It is no longer tenable for a real science of the spirit to speak only in general, abstract phrases of a universal, divine element governing the world. It is not a viable way forward to describe the superficial appearance of things, and say that universal guidance governs our sensory existence in general terms. Instead, spiritual science has to detail the actual, tangible ways in which this divine governance acts. If we are to be equal to the tasks facing us as humanity evolves, we can no longer just say that we feel refreshed after a good night’s sleep, and receive this as a gift from God. We would have to despair of all science itself if we seek a rigorous scientific method in relation to the sensory world but are unable to extend the rigour of this science to the supersensible realm, instead tackling this latter domain with general phrases only, such as that divine powers govern the universe. We can delve ever further into definite realities, showing how the anxiety I have referred to appears at this second stage of sleep, in a sense mingled with the strength drawn from religious feeling cultivated the previous day, which works on into the night, and how from this in turn is drawn a power that refreshes and reinvigorates the physical organism the following day. By such means we increasingly gain insight into how real spirit lives within physical reality; and this is quite different from the modes of knowledge accepted today which have only a physical content and general turns of phrase about some kind of spirit indwelling or overlighting this physical content. Human culture will go on declining, though, if it does not extend the rigour practised in observation of the outer world to the world of spirit too. And now we can see, when we use the faculty of Inspiration to study sleep as it passes from the first to the second stage, that our inner soul experience becomes quite different from what it was during the day.
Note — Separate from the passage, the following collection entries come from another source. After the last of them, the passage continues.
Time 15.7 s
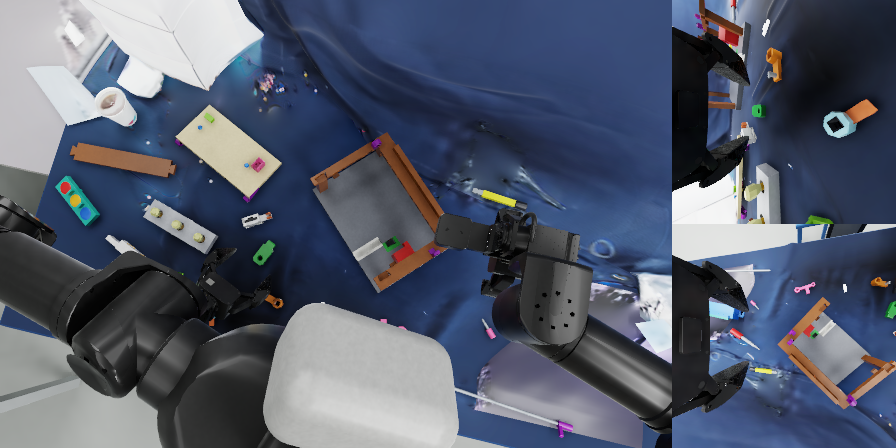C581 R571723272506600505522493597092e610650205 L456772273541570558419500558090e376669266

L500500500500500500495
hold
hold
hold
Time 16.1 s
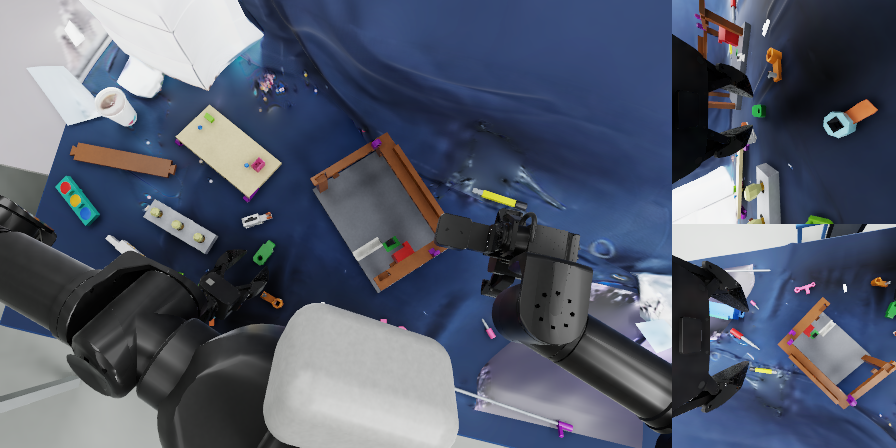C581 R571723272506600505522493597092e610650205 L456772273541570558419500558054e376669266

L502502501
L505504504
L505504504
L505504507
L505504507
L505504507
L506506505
Now, orthodox science can also show us, as long as we practise it rigorously, how we dwell in a soul element in the breathing process, in blood circulation, and in the nutritional process working through blood circulation. We can feel something occurring when we exert ourselves in movement and so forth. We can feel the soul and spirit’s connection with physical processes; and if we describe respiration, say, or blood circulation, we know that this is informed by soul experience during our waking life. Soul experience does not dwell in sensory perception during sleep, but is also a very specific kind of inner life. And in the same way that our inner life during waking hours can be related to respiration and blood circulation, so this nightly inner life is connected, as it turns out, with the inner elaboration of powers comparable to the vigour we acquire from breathing and blood circulation. It is an elaboration of powers that reflect the planetary motions in our solar system. Please note that I am not saying we dwell within planetary motions during sleep or are connected directly with them, but rather that we dwell in a kind of reflection or replica—if you like, a miniature of our planetary cosmos or its movements. As our life of soul inhabits blood circulation during the day, so at night our soul life inhabits a replica of the planetary movements of our solar system. During the day, we can say, the white and red blood corpuscles circulate in us, and we gain vigour from the cycle of respiration through which we breathe in and out. At night by contrast, we have to say that in our life of soul a replica of the movements of Mercury, of Venus and Jupiter circulate in us.
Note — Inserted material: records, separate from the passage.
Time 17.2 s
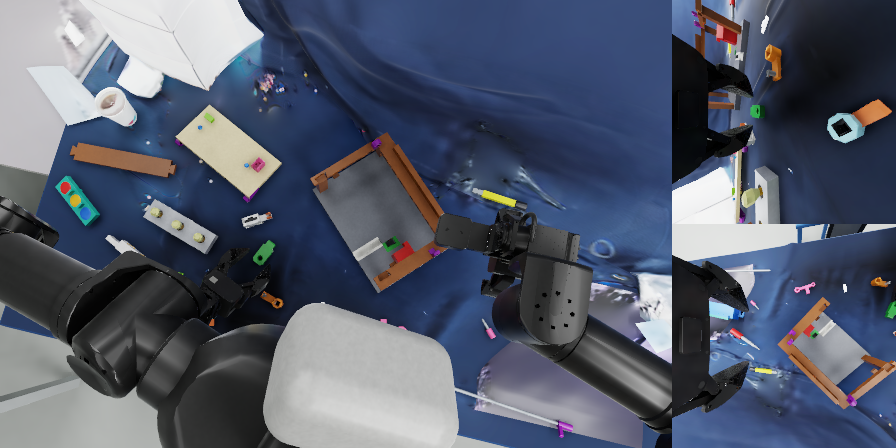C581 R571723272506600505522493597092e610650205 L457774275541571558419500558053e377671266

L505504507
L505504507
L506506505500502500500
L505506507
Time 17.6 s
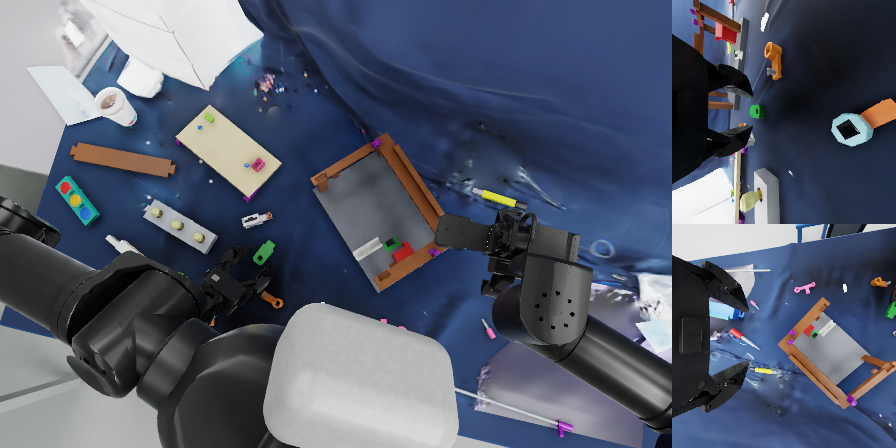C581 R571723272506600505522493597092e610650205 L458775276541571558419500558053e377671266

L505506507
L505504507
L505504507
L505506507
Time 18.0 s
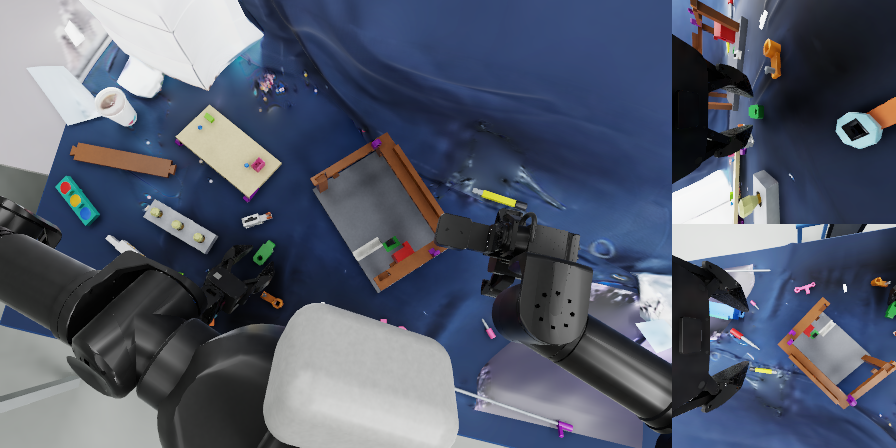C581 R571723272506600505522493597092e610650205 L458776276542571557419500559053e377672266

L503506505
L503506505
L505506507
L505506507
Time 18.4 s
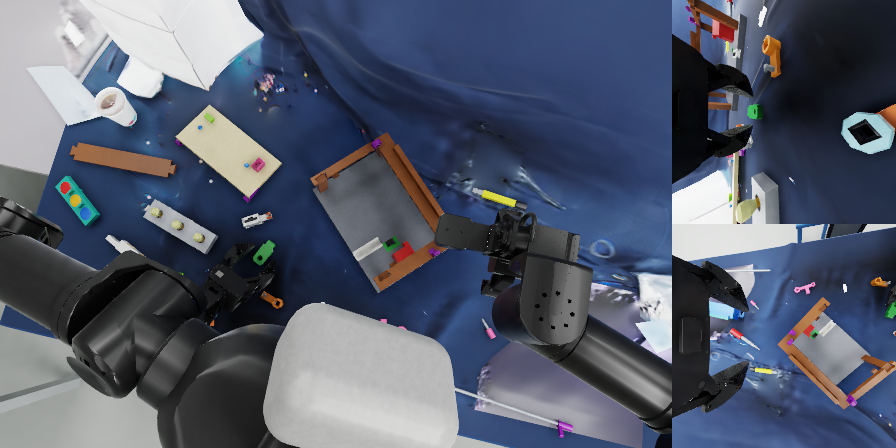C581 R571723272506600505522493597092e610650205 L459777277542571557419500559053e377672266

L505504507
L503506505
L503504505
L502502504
Thus from the moment we fall asleep to when we wake up, our soul life is in a sense a small planetary cosmos. From our personal, human existence during the day we pass into a cosmic existence at night. And the faculty of Inspiration can discover that the powers that kept our blood pulsing during the day can, following our sense of tiredness in the evening, retain their vitality during the night through their own momentum and persistence; but that in order for us to embark on new soul life the following day, we need the impetus received by experiencing a reflection of the planetary cosmos during the night. On awakening, the after-effect of what we experienced in these reflections of planetary movement at night is implanted or instilled in us. And this is what connects the cosmos with our individual life. If this resonance of our nightly experiences was not present in us when we wake up in the morning, the powers we need could not stream into us in the right way to endow us with proper awareness.
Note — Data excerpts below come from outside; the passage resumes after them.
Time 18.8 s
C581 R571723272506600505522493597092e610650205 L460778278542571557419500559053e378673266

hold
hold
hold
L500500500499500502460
From this you can see that it is mistaken of some people to complain about chronic insomnia. Usually, this is major self-deception. But I don’t want to discuss this at present, since those subject to this illusion won’t believe you. They think they really aren’t asleep whereas in fact their sleep is just abnormal; they believe their soul is not outside their body and fails to experience planetary existence. In fact they are in a condition which, while dulled, nevertheless enables them to experience the same as anyone else does who sleeps well. But as I said, I don’t want to discuss this right now.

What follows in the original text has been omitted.